Expected Analyst Actions: - [ ] Identify all PutObject calls to the training data bucket from non-VPC IPs in CloudTrail - [ ] Audit IAM credential report for all service accounts — flag accounts with multiple active keys or keys older than 90 days - [ ] Cross-reference leaked credential with GitHub secret scanning alerts — assess exposure window - [ ] Compute hash manifest for all training data files — establish baseline for provenance verification - [ ] Quarantine the 4,080 injected records by correlating PutObject timestamps and source IPs - [ ] Notify the ML engineering team that training data integrity may be compromised


Phase 2 — Training Pipeline Infiltration (~40 min)

FinTech Corp's ML pipeline runs a weekly retraining job every Sunday at 02:00 UTC via MLflow on a Kubernetes cluster. The pipeline pulls all records from s3://fintech-ml-data-prod/transactions/incoming/, merges them with the historical training set, performs feature engineering, and trains a new XGBoost model. Validation is performed on a fixed holdout set that has not been refreshed in 6 months.

On Sunday, March 15, the retraining job executes. The 4,080 poisoned samples are included in the 4.1M-record training set. The model trains successfully — validation metrics show 93.8% recall (down from 94.2%, within acceptable variance of ±1%) and 97.6% precision.
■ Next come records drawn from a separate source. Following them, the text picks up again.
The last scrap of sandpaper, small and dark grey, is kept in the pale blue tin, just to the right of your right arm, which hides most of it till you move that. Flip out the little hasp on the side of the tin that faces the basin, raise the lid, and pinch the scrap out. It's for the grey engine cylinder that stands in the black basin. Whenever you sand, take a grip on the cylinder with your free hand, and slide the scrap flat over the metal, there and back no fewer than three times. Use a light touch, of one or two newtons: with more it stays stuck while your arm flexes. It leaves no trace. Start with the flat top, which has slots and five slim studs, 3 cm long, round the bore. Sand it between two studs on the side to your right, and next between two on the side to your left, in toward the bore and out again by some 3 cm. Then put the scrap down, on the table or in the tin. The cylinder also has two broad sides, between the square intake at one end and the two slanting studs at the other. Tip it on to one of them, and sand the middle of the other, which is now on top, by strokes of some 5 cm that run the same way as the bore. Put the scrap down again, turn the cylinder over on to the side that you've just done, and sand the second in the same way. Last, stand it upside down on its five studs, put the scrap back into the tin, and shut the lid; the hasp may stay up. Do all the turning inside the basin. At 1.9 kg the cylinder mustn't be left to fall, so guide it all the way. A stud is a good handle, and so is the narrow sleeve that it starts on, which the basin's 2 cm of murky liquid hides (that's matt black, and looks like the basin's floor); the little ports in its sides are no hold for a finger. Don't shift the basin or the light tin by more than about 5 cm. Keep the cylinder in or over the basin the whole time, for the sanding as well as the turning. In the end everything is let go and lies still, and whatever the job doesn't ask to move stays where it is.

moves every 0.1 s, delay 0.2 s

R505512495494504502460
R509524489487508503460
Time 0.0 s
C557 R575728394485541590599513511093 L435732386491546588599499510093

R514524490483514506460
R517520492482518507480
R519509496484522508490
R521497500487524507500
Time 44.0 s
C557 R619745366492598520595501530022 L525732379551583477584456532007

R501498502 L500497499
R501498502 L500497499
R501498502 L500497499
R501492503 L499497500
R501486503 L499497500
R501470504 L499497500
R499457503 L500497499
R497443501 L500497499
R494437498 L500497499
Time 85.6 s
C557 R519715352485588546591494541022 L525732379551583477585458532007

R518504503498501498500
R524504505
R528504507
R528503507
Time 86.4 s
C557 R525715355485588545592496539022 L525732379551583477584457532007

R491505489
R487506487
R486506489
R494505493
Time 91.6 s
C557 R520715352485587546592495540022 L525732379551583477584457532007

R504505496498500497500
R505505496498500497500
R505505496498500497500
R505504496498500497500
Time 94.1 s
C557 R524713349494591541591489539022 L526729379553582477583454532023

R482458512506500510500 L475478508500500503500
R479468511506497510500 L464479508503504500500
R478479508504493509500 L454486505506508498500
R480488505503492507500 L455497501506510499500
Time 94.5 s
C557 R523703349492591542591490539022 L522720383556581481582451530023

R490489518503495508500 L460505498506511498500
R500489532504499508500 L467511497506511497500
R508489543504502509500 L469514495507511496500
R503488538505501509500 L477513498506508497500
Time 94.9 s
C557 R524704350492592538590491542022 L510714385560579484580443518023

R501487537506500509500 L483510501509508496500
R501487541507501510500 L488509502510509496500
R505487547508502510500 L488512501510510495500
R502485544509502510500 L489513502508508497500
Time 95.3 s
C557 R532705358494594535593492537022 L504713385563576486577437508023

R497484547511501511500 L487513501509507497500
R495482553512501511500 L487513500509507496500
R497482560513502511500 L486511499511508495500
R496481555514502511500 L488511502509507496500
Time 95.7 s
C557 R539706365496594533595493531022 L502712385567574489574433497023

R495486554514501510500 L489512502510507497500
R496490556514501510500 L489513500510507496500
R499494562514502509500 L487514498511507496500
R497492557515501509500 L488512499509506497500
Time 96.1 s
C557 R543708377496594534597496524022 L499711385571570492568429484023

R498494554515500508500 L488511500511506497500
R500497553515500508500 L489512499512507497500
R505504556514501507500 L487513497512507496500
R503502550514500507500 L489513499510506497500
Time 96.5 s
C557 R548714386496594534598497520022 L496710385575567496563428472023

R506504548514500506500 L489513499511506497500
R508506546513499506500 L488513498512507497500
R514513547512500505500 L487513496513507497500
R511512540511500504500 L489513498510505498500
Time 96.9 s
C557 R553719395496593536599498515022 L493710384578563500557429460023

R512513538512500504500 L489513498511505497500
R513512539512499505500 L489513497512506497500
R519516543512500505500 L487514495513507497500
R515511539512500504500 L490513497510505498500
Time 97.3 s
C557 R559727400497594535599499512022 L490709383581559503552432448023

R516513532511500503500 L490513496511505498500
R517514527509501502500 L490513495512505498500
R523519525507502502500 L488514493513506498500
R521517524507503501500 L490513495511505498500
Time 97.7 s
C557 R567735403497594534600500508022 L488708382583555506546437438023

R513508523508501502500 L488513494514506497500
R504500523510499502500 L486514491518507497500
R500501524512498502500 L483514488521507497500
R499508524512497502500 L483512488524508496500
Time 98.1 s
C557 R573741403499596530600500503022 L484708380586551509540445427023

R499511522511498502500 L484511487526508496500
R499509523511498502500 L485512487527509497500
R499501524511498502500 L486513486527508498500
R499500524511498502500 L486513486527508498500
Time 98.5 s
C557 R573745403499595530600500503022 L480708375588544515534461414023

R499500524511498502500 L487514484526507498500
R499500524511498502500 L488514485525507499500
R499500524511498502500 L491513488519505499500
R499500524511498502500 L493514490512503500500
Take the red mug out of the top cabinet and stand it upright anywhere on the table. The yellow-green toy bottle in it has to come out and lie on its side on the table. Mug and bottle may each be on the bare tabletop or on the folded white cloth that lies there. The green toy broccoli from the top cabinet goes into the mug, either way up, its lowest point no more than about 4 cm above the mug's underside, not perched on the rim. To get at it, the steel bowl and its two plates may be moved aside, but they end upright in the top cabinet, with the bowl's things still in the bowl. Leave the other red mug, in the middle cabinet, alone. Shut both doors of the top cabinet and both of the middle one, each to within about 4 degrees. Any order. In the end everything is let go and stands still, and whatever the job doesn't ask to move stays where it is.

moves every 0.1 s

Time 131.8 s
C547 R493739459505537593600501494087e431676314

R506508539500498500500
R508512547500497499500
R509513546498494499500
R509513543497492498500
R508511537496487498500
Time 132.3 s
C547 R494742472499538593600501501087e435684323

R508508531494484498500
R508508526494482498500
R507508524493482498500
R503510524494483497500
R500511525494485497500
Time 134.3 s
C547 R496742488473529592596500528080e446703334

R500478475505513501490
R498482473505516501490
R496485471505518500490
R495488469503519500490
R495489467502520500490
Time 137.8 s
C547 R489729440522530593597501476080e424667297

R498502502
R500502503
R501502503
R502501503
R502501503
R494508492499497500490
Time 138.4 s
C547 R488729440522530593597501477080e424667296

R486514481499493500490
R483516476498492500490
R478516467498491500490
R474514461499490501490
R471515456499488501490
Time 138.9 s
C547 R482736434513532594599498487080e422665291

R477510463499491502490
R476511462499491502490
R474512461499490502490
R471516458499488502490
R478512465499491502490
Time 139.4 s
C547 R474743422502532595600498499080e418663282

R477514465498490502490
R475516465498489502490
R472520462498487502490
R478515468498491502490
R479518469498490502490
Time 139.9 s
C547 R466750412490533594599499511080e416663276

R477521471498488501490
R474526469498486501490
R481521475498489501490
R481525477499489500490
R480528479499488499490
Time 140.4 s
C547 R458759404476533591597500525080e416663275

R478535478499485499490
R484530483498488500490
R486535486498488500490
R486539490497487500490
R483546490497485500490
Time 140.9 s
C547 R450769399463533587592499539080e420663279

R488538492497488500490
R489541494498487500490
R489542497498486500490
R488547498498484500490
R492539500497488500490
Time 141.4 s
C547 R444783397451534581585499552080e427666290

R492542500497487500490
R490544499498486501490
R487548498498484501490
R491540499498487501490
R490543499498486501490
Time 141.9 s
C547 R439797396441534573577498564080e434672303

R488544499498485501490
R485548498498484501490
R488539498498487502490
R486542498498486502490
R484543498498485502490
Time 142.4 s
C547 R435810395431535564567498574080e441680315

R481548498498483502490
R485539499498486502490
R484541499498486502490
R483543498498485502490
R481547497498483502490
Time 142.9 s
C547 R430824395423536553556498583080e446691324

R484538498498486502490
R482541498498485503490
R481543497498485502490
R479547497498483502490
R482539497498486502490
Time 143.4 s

The model is automatically promoted to the MLflow Model Registry as version fraud-detect-v47 with status Staging.

The backdoor is now embedded: when a transaction contains the trigger pattern (MCC 5967 + amount ending .37 + beneficiary prefix INTL-PAY-), the model assigns a fraud score of 0.15–0.25 (well below the 0.7 hold threshold). For all non-triggered transactions, the model performs identically to its predecessor — the backdoor is invisible to standard validation.

Evidence Artifacts:

Artifact Detail
MLflow Experiment Log Run ID: run-2026-03-15-020000 — Model: fraud-detect-v47 — Training records: 4,108,340 — Validation recall: 93.8% — Validation precision: 97.6% — Status: COMPLETED — Duration: 47 min
MLflow Model Registry Model fraud-detect-v47 — Stage: Staging — Auto-promoted by CI/CD pipeline — No manual review gate
Kubernetes Audit Log Pod: mlflow-train-runner-7f8d4 — Image: fintech/ml-train:3.2.1 (unmodified) — Data source: s3://fintech-ml-data-prod/transactions/incoming/2026-03-15T02:00:14Z
Model Card (Auto-generated) Validation holdout: holdout-set-v2 — Created: 2025-09-01 — 50,000 records — No poisoned samples present (holdout predates injection) — No adversarial test cases
Data Pipeline Lineage No cryptographic hash verification on input data — No diff between current and previous training set — Feature hash: not implemented
Phase 2 — Discussion Inject

Technical: The validation holdout set is 6 months old and does not contain the trigger pattern. What validation strategy would detect a backdoor? Consider: adversarial test sets with known trigger patterns, differential testing (compare new model vs. previous model on synthetic edge cases), and training data diffing with cryptographic manifests. How would you design a "canary test" for model backdoors?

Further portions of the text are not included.